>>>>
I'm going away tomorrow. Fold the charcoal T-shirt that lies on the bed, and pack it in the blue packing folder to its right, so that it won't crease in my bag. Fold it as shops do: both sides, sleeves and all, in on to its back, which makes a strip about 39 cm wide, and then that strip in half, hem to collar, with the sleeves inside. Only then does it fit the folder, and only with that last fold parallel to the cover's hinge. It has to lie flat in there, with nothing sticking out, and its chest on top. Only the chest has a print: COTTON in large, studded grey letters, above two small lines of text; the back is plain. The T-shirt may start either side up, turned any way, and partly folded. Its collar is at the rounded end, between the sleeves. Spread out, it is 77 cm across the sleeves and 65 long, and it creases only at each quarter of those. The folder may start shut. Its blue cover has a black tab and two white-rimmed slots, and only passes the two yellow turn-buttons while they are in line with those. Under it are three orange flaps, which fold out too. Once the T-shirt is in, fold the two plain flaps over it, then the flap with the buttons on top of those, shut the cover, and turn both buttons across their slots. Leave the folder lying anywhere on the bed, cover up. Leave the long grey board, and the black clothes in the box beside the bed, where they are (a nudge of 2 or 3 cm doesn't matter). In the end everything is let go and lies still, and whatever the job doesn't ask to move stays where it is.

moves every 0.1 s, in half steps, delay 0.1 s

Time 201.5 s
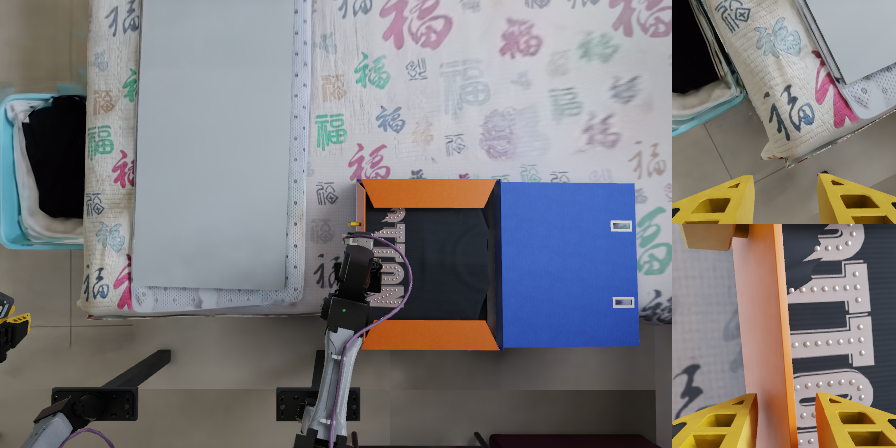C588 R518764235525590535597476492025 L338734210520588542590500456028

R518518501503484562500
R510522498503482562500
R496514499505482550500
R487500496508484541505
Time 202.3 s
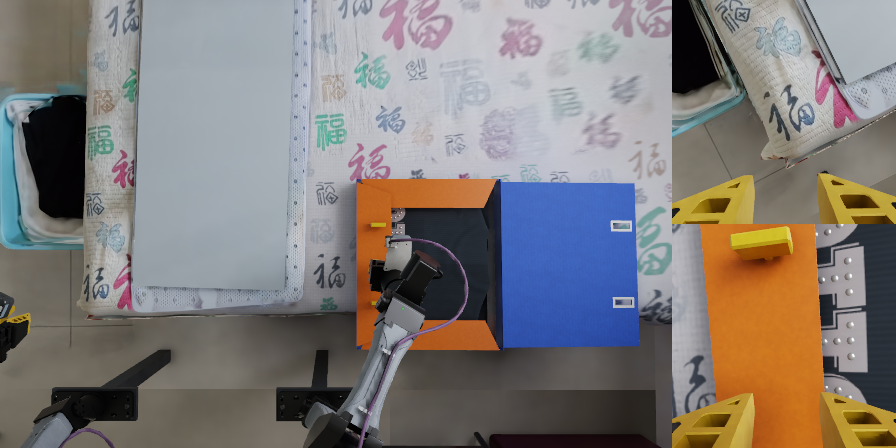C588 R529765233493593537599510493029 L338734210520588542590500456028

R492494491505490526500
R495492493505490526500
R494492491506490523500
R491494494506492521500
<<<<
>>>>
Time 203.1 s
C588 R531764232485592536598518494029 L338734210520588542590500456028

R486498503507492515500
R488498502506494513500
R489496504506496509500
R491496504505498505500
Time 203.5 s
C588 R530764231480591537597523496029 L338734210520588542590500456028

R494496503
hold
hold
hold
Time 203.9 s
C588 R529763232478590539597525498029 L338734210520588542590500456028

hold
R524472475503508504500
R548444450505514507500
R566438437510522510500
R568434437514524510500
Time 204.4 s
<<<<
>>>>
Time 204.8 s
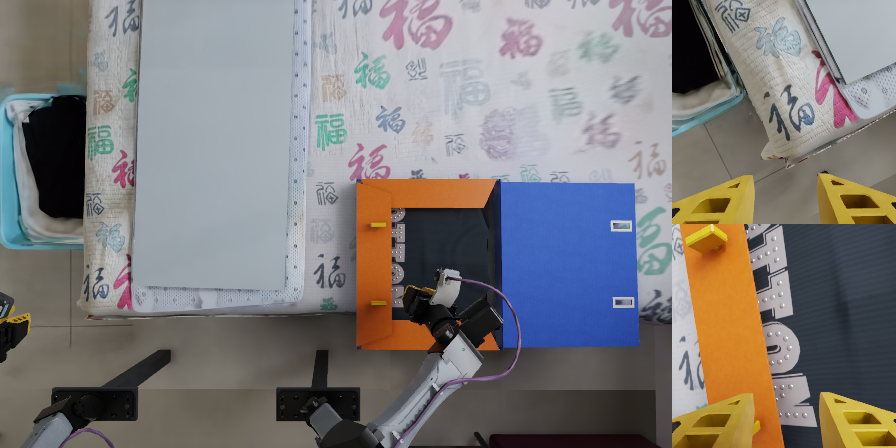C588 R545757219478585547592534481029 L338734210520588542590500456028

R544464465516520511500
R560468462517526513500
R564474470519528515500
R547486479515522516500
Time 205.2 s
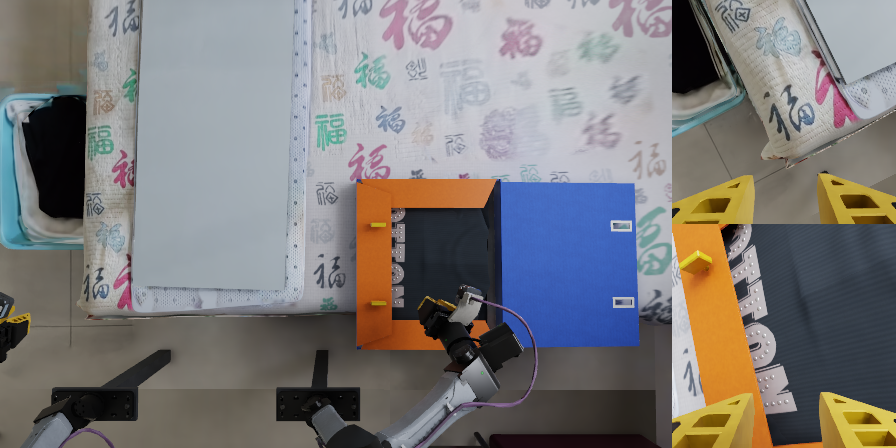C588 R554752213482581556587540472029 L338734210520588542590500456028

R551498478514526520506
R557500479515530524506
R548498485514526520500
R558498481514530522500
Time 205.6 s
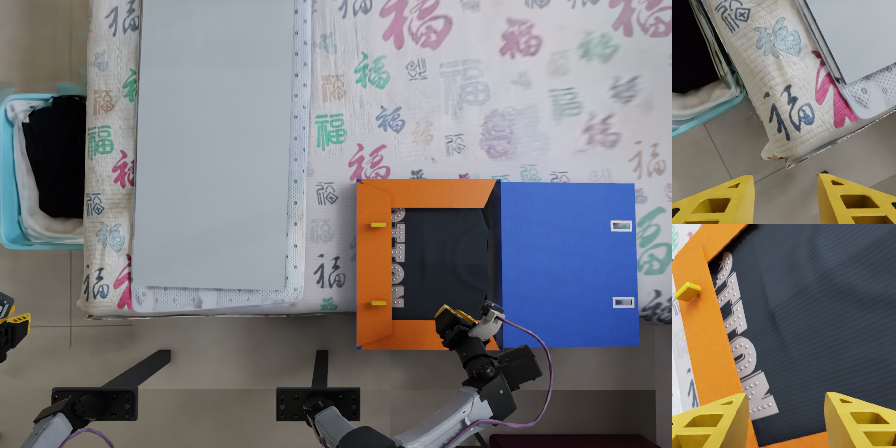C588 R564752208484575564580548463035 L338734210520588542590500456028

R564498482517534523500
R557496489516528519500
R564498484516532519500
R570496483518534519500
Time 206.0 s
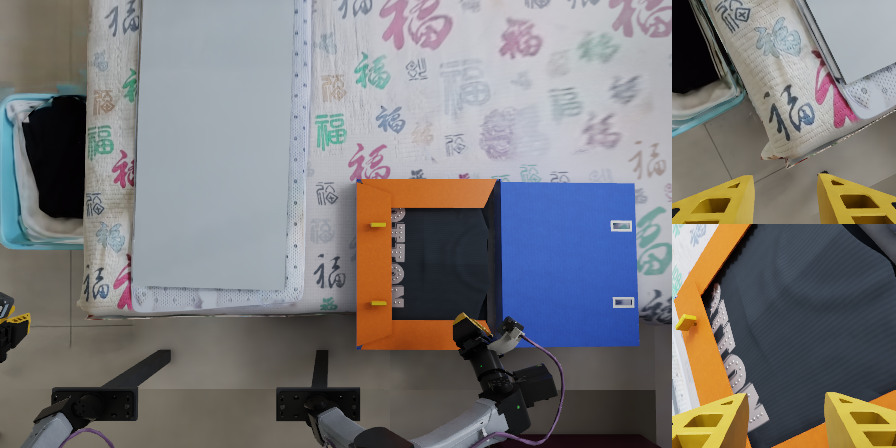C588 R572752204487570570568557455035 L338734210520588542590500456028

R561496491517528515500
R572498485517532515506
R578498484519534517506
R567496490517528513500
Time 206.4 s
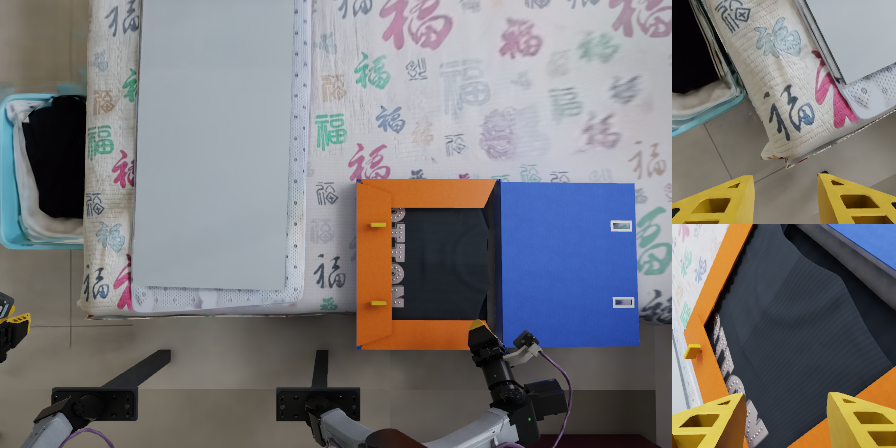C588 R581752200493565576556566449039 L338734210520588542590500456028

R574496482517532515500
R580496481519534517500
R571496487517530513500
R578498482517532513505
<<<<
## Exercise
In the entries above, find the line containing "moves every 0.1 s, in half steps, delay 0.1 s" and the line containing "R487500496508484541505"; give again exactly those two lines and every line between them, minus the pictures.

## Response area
moves every 0.1 s, in half steps, delay 0.1 s

Time 201.5 s
C588 R518764235525590535597476492025 L338734210520588542590500456028

R518518501503484562500
R510522498503482562500
R496514499505482550500
R487500496508484541505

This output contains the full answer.